Superb start to Aldeburgh Festival

Into the Little Hill, Aldeburgh Festival, Snape Maltings, June 11

The 2010 Aldeburgh Festival began splendidly with a double bill from John Fulljames Opera Group, each of which, in different ways, questions the definition of what is opera.

Luciano Berio’s Recital 1 charts the descent into madness of a soprano during a recital. A tragi - comedy, it begins with her walking on stage to find her accompanist missing. Furious, she conjures the sound of an orchestra in her head, which we hear, but do not see.

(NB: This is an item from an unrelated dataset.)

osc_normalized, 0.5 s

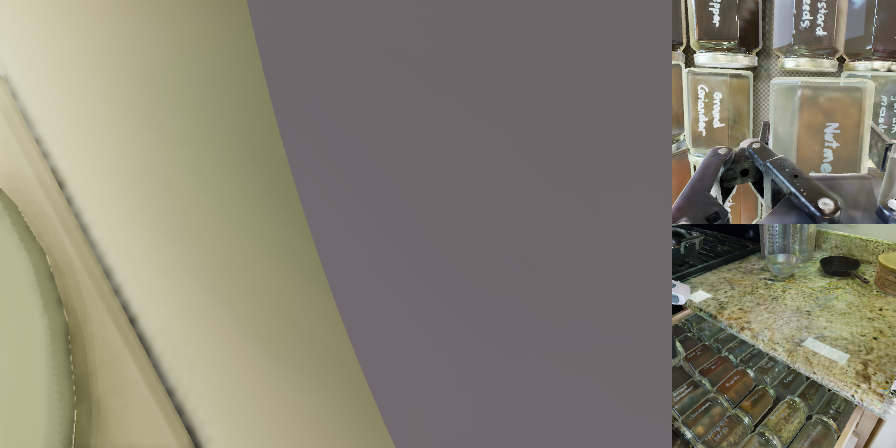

When her accompanist finally arrives,we gradually realise, through her repertoire and her semi - coherent mumblings,that she is the victim of a failed relationship, who can only articulate her feelings through fragments of song.

If it has its longeurs, its still a compelling piece, and soprano Susan Bickley, in a role that demands fine acting as well as singing, plus a “repertoire” that calls for a prodigious memory, is superb.

If the Berio is something like a one act play set to music, George Benjamin’s Into the Little Hill is closer to what we recognise as opera.A re - telling of the tale of the Pied Piper of Hamelin, Martin Crimp’s libretto gives the story a contemporary feel, revolving around a minister who reneges on his promise to reward a stranger for ridding the town of rats so that he can be re-elected.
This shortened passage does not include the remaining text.